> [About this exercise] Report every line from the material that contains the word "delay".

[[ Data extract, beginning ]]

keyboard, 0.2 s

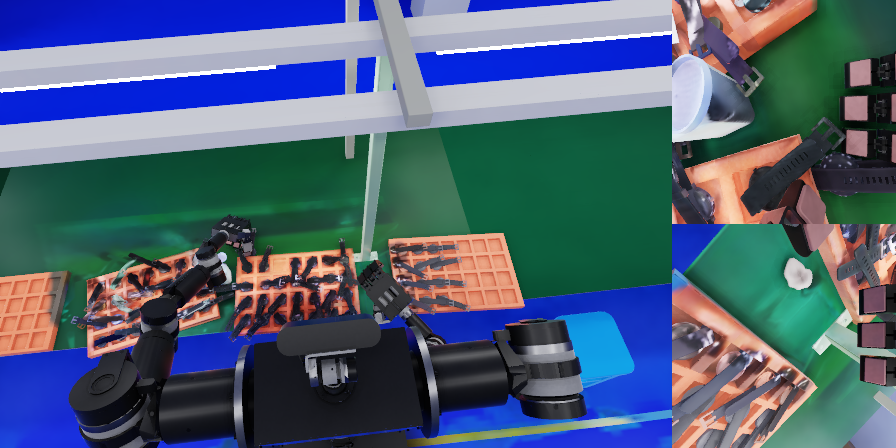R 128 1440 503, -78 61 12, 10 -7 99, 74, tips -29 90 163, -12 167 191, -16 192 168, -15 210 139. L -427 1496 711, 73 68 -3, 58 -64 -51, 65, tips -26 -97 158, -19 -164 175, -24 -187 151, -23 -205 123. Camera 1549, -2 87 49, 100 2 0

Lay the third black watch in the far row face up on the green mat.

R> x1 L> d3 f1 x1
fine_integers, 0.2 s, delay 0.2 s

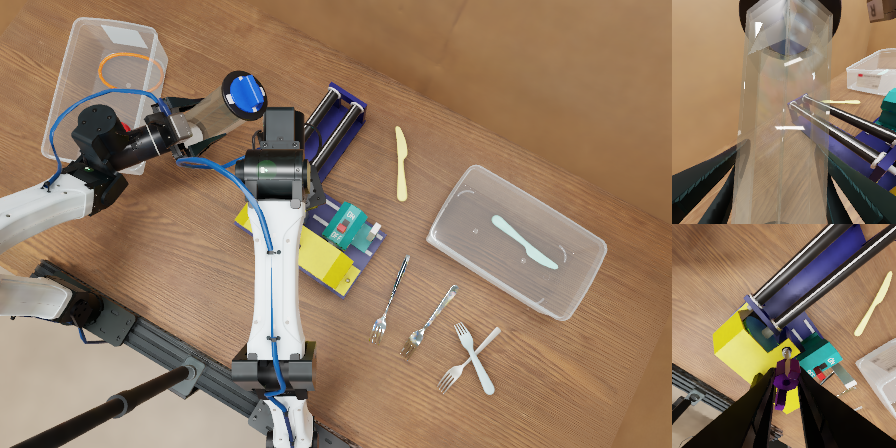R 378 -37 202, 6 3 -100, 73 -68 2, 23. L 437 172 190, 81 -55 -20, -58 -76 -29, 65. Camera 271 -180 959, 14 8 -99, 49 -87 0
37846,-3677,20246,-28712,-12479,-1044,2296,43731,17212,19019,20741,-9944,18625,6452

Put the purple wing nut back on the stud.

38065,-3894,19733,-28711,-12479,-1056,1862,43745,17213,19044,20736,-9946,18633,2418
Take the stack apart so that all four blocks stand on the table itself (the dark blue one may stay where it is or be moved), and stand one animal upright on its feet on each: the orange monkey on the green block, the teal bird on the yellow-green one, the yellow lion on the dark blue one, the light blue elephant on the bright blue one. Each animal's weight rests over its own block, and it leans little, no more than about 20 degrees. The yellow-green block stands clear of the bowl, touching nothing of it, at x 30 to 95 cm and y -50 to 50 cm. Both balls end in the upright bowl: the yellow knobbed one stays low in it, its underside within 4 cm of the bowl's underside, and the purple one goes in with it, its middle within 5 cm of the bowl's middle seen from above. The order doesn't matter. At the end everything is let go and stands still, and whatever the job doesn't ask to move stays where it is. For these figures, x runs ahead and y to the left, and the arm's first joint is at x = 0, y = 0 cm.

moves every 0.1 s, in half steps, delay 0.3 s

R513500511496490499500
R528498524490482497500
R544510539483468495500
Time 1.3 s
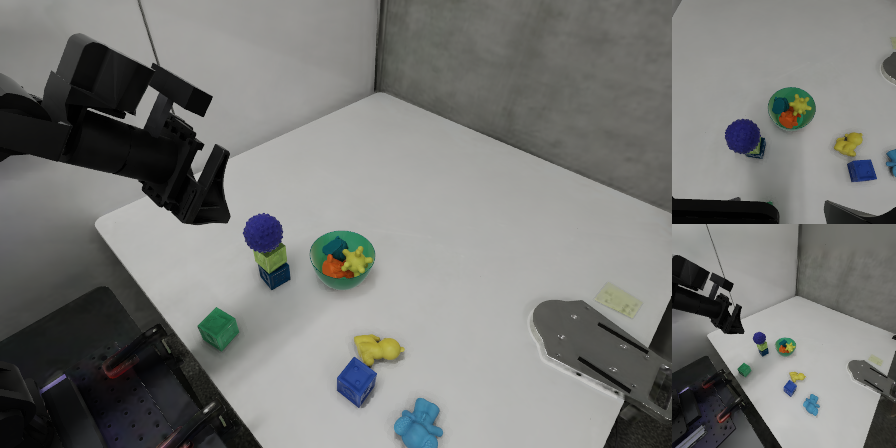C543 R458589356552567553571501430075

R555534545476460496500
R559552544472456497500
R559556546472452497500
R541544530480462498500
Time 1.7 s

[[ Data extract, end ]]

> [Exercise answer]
fine_integers, 0.2 s, delay 0.2 s
moves every 0.1 s, in half steps, delay 0.3 s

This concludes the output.